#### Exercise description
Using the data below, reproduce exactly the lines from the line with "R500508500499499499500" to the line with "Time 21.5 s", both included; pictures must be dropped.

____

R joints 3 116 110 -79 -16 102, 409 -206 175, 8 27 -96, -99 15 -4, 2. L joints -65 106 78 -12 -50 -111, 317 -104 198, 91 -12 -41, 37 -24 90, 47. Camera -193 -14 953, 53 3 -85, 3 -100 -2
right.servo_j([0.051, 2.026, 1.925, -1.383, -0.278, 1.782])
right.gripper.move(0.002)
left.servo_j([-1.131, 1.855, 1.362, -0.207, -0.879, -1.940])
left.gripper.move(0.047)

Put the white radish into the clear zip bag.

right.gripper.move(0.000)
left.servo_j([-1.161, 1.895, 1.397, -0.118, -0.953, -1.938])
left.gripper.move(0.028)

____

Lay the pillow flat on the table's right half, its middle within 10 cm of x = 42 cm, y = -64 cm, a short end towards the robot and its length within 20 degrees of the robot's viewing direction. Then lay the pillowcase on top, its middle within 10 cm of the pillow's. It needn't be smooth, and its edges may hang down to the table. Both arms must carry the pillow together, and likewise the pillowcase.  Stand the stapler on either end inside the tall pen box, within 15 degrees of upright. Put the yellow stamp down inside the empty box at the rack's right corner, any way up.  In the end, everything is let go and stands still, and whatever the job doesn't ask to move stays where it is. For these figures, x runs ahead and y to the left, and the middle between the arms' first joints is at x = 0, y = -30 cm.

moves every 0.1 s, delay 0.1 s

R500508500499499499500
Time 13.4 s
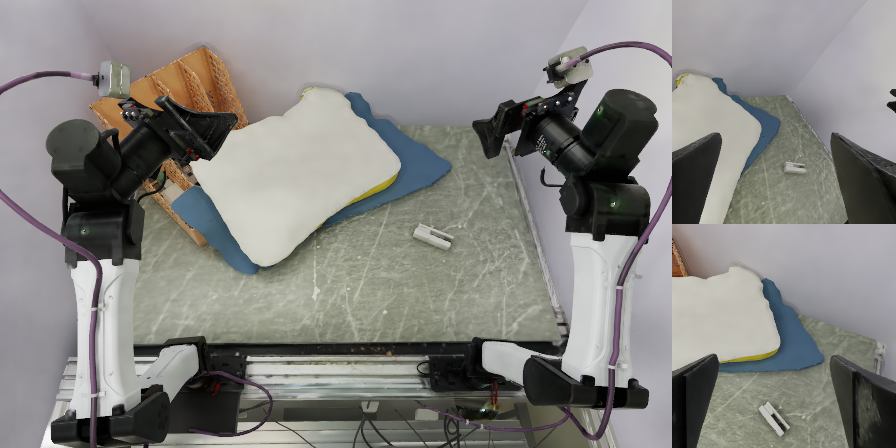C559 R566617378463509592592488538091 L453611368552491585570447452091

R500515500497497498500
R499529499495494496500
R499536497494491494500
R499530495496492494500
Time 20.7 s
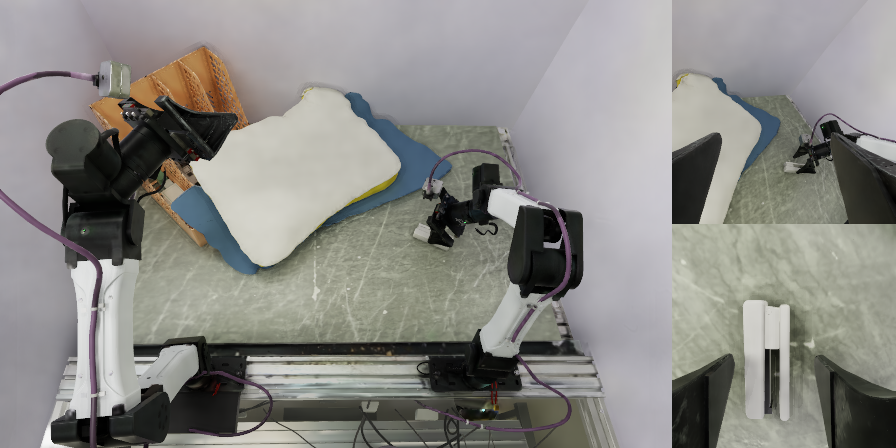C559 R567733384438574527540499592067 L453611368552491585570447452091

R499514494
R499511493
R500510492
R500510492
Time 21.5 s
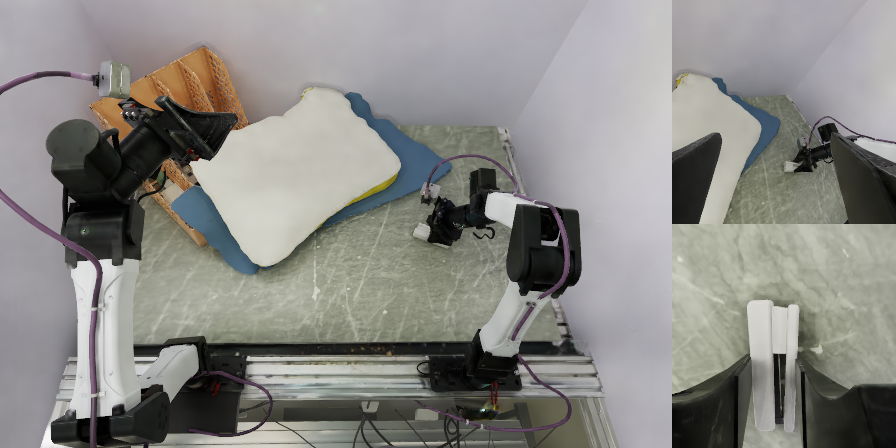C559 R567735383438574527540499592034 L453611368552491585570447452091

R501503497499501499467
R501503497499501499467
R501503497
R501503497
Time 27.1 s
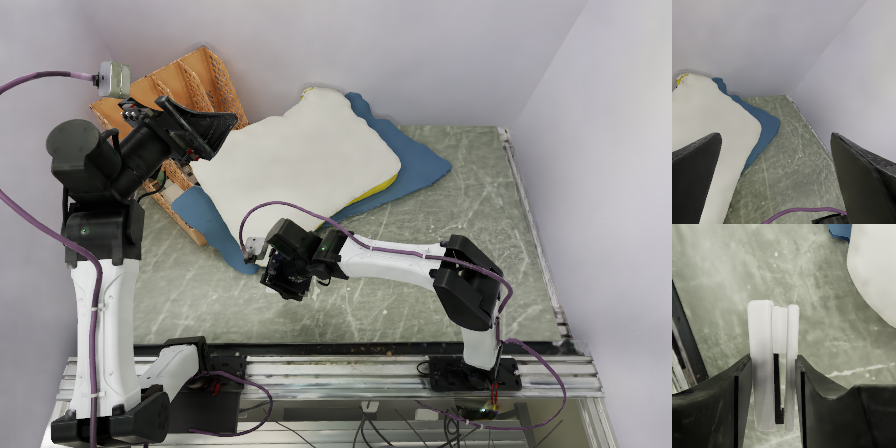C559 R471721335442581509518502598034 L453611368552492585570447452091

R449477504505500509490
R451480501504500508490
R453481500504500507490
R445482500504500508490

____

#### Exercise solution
R500508500499499499500
Time 13.4 s
C559 R566617378463509592592488538091 L453611368552491585570447452091

R500515500497497498500
R499529499495494496500
R499536497494491494500
R499530495496492494500
Time 20.7 s
C559 R567733384438574527540499592067 L453611368552491585570447452091

R499514494
R499511493
R500510492
R500510492
Time 21.5 s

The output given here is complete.